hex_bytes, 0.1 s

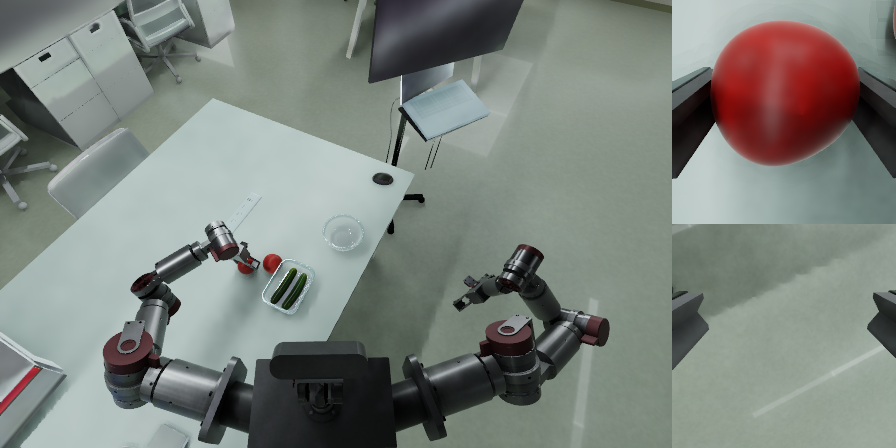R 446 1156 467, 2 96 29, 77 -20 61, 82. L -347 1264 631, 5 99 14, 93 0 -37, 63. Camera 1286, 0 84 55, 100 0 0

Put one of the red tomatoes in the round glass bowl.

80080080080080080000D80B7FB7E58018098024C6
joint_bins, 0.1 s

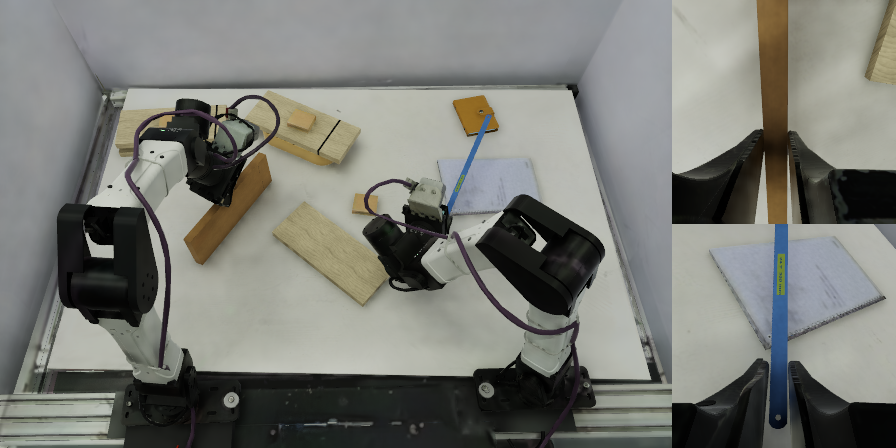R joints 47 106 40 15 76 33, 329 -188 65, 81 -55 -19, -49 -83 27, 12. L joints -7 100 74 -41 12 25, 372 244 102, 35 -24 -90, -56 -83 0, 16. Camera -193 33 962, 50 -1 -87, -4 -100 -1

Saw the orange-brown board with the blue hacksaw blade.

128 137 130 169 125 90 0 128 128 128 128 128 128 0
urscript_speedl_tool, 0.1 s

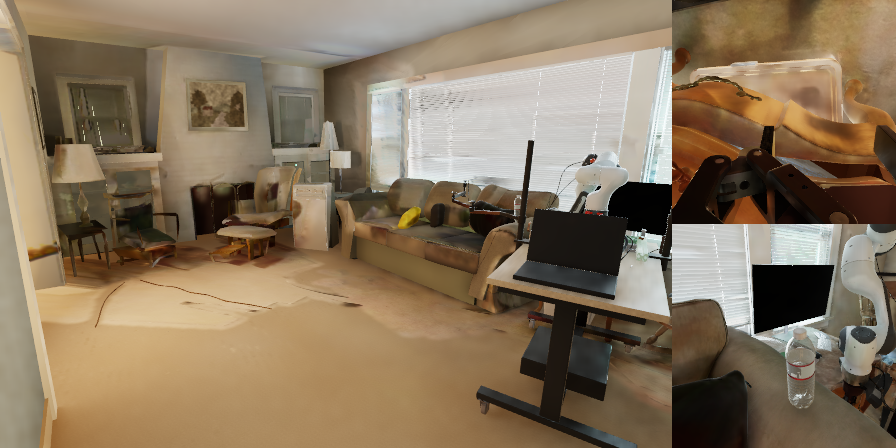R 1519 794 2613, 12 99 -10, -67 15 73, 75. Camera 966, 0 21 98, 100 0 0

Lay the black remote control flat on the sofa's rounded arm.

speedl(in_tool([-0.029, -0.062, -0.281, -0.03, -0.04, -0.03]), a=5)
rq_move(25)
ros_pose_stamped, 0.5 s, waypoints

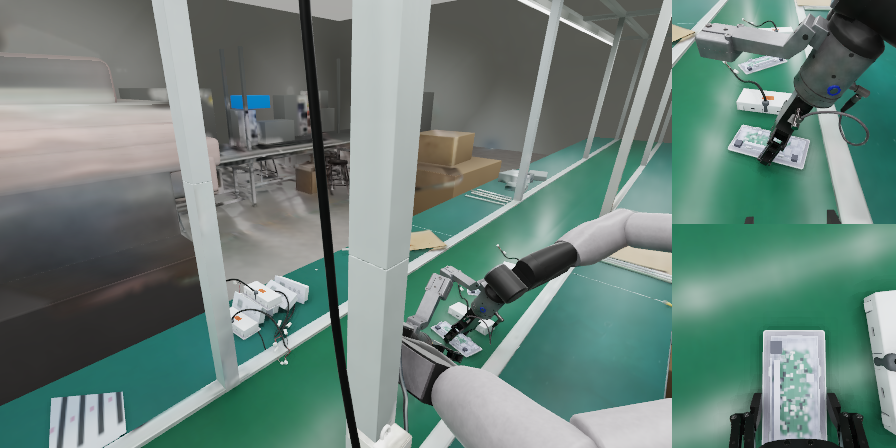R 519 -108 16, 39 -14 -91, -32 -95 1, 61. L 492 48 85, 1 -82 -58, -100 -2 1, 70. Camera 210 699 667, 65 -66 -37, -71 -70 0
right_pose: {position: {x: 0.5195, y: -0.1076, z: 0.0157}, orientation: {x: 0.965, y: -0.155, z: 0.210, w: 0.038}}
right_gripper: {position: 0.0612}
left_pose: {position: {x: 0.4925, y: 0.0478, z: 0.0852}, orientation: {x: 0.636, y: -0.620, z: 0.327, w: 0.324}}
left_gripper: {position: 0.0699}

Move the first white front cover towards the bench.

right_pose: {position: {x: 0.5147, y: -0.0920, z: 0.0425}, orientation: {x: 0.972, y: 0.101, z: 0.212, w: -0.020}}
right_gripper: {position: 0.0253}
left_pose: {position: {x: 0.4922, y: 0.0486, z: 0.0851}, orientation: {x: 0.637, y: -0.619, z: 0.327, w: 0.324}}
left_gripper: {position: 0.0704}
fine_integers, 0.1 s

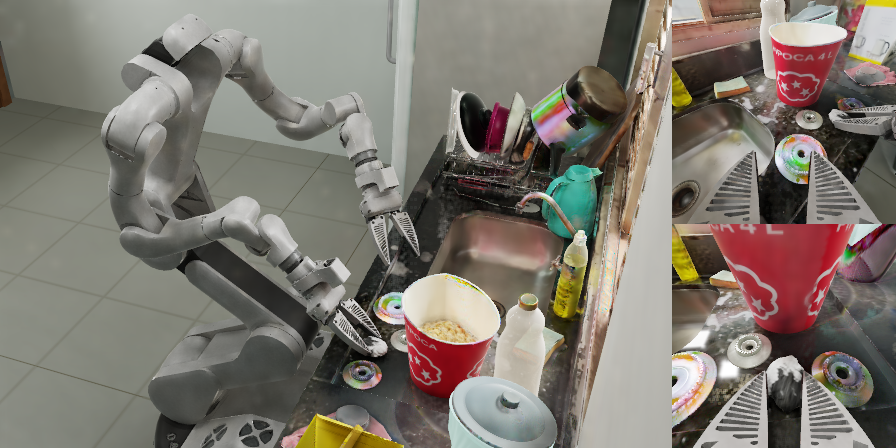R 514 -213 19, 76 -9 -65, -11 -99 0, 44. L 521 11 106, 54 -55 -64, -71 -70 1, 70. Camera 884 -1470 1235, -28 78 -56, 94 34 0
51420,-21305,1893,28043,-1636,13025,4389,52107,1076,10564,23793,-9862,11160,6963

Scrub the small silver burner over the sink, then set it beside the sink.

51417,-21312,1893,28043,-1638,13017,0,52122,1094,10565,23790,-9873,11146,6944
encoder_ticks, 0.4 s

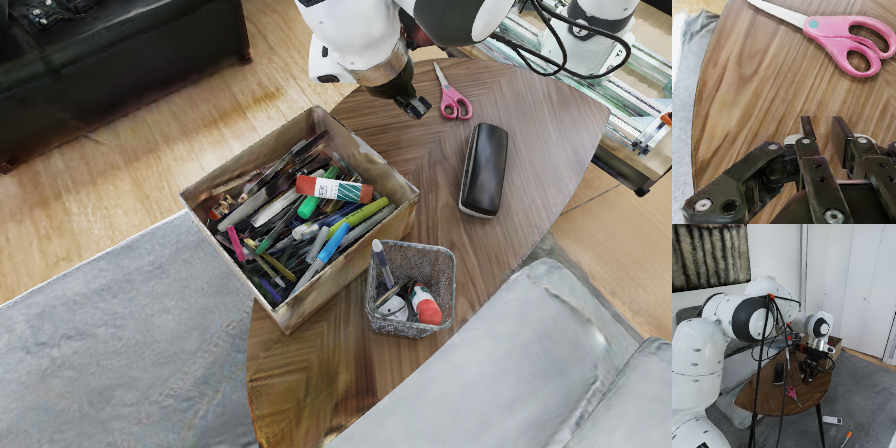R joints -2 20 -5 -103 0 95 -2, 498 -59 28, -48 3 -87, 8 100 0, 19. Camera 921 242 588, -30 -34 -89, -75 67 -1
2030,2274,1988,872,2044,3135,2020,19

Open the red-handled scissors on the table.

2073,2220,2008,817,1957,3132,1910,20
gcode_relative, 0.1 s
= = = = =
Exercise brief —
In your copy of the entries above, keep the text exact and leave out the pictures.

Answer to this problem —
hex_bytes, 0.1 s

R 446 1156 467, 2 96 29, 77 -20 61, 82. L -347 1264 631, 5 99 14, 93 0 -37, 63. Camera 1286, 0 84 55, 100 0 0

Put one of the red tomatoes in the round glass bowl.

80080080080080080000D80B7FB7E58018098024C6
joint_bins, 0.1 s

R joints 47 106 40 15 76 33, 329 -188 65, 81 -55 -19, -49 -83 27, 12. L joints -7 100 74 -41 12 25, 372 244 102, 35 -24 -90, -56 -83 0, 16. Camera -193 33 962, 50 -1 -87, -4 -100 -1

Saw the orange-brown board with the blue hacksaw blade.

128 137 130 169 125 90 0 128 128 128 128 128 128 0
urscript_speedl_tool, 0.1 s

R 1519 794 2613, 12 99 -10, -67 15 73, 75. Camera 966, 0 21 98, 100 0 0

Lay the black remote control flat on the sofa's rounded arm.

speedl(in_tool([-0.029, -0.062, -0.281, -0.03, -0.04, -0.03]), a=5)
rq_move(25)
ros_pose_stamped, 0.5 s, waypoints

R 519 -108 16, 39 -14 -91, -32 -95 1, 61. L 492 48 85, 1 -82 -58, -100 -2 1, 70. Camera 210 699 667, 65 -66 -37, -71 -70 0
right_pose: {position: {x: 0.5195, y: -0.1076, z: 0.0157}, orientation: {x: 0.965, y: -0.155, z: 0.210, w: 0.038}}
right_gripper: {position: 0.0612}
left_pose: {position: {x: 0.4925, y: 0.0478, z: 0.0852}, orientation: {x: 0.636, y: -0.620, z: 0.327, w: 0.324}}
left_gripper: {position: 0.0699}

Move the first white front cover towards the bench.

right_pose: {position: {x: 0.5147, y: -0.0920, z: 0.0425}, orientation: {x: 0.972, y: 0.101, z: 0.212, w: -0.020}}
right_gripper: {position: 0.0253}
left_pose: {position: {x: 0.4922, y: 0.0486, z: 0.0851}, orientation: {x: 0.637, y: -0.619, z: 0.327, w: 0.324}}
left_gripper: {position: 0.0704}
fine_integers, 0.1 s

R 514 -213 19, 76 -9 -65, -11 -99 0, 44. L 521 11 106, 54 -55 -64, -71 -70 1, 70. Camera 884 -1470 1235, -28 78 -56, 94 34 0
51420,-21305,1893,28043,-1636,13025,4389,52107,1076,10564,23793,-9862,11160,6963

Scrub the small silver burner over the sink, then set it beside the sink.

51417,-21312,1893,28043,-1638,13017,0,52122,1094,10565,23790,-9873,11146,6944
encoder_ticks, 0.4 s

R joints -2 20 -5 -103 0 95 -2, 498 -59 28, -48 3 -87, 8 100 0, 19. Camera 921 242 588, -30 -34 -89, -75 67 -1
2030,2274,1988,872,2044,3135,2020,19

Open the red-handled scissors on the table.

2073,2220,2008,817,1957,3132,1910,20
gcode_relative, 0.1 s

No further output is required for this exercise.